В больнице сказали, что это заболевание щитовидной железы, и выписали кучу таблеток. Но и они не помогали Катеньке. Она уж и на работу ходить перестала — обессиленная, лежала дома, все реже вставая с кровати. И тогда Санька повез жену к знахарке. Бабка Ефросинья жила на краю Баева.
Зашли в низкую темную избу. Древняя, морщинистая старуха сидела за столом со свечой. В черном балахоне, черном платке. Ни дать ни взять Баба-яга из страшной сказки.
— Что, жену привез? Оставь ее, иди на крыльце подожди, позову потом. — Бабка медленно встала и пошла к Катеньке. — Ты не бойся меня, дочка, не ведьма я и не колдунья. Я молитвами лечу и травами. Я ведь монашка, да разогнали нехристи наш монастырь, иконы пожгли, а там склад зерновой сделали. Я про человеческую душу много знаю, все болезни от нее.
— Знаю я, баба Фрось, что не колдунья, иначе не пошла бы к тебе. — Катенька без сил опустилась на табуретку, поставленную бабкой.
— Ну, рассказывай, зачем пришла. — Ефросинья встала сзади Катеньки, положив свои сухие руки ей на голову. Свеча на столе затрещала и закоптила.
— Нет у меня мочи больше. Совсем нету. И жизнь мне не в радость. Врачи сказали, что у меня зоб, лекарств выписали. Уж месяц пью, а мне все хуже и хуже. Лежу весь день, сил нет подняться на работу. — Руки у Катеньки бессильно опустились.
— Таблетки пей — худа от них не будет. Да только не помогут они тебе.

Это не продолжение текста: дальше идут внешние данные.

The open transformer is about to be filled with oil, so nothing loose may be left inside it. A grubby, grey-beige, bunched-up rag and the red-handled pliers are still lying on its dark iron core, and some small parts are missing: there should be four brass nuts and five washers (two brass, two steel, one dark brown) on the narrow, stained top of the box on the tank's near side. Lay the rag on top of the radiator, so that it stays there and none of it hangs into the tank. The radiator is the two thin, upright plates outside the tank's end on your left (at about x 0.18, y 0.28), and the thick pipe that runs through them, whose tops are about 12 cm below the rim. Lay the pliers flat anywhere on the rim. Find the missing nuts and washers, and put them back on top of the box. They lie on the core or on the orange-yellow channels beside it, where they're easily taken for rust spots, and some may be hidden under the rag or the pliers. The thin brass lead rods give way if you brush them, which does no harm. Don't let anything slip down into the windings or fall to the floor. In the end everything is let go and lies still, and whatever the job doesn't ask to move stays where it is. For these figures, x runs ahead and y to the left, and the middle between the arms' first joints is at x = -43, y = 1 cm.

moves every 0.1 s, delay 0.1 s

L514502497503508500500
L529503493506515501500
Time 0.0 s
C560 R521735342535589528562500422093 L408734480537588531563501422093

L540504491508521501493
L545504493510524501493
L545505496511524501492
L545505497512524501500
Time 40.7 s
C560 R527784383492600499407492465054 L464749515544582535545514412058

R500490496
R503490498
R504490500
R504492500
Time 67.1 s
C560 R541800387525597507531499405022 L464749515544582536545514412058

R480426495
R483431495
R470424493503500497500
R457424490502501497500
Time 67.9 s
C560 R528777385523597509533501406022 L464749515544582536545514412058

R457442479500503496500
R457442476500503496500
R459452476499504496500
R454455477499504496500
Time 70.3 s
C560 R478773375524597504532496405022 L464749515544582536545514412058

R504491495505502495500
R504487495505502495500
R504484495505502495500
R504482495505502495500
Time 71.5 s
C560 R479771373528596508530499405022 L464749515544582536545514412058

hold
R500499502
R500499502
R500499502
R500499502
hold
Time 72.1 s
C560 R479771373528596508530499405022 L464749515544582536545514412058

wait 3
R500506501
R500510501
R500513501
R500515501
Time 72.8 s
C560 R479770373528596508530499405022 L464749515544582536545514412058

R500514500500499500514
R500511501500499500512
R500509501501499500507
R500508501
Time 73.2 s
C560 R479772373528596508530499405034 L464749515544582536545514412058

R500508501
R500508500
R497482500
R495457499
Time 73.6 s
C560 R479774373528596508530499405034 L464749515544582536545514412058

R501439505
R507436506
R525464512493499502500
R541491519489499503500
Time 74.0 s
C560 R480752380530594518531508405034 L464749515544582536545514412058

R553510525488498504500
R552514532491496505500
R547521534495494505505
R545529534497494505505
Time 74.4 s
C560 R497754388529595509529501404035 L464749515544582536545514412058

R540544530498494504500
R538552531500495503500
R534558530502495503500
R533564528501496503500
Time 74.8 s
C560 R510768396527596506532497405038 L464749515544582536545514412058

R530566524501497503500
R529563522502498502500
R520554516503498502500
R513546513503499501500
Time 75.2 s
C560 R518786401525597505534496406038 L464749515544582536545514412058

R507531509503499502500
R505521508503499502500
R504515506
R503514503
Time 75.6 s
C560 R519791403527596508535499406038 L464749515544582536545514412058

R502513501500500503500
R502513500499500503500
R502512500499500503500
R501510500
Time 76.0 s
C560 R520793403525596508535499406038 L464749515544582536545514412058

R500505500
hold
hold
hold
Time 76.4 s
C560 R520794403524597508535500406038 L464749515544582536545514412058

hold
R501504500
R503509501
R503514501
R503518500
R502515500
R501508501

Здесь ты сама себе помощница. Видно, потеряла ты много. Эта война проклятая всем тяжело далась…
— Брат у меня погиб, вслед за ним отец умер. А потом и доченьку маленькую схоронила. Нет мне прощания. Нет мне жизни…
— Это, дочка, не тебе судить. У тебя поди еще дети есть. Ты об них подумай. Закрой глаза да тихо сиди.
Ефросинья взяла со стола свечу и пошла вокруг Катеньки:
— Прими, о Всеблагословенная и Всемогущая Госпоже Богородице Дево, сия молитвы, со слезами тебе ныне приносимая от нас, недостойных раб Твоих, по Твоему целебному образу… — шамкала губами старуха. Катеньке было слышно, как трещит свеча в старухиных руках. А потом закружилась у нее голова. Потерялась она и не помнит, сколько времени сидит у бабки — минуту или полчаса. Очнулась, когда Ефросинья поливала ей на голову воду из крынки.
— А теперь сама читай «Богородицу» вместе со мной сорок раз.
— Богородице, Дево, радуйся, Благодатная Мария, Господь с Тобою. Благословенна Ты в женах и благословен плод чрева Твоего, яко Спаса родила еси душ наших, — шептала Катенька вслед бабкиным словам.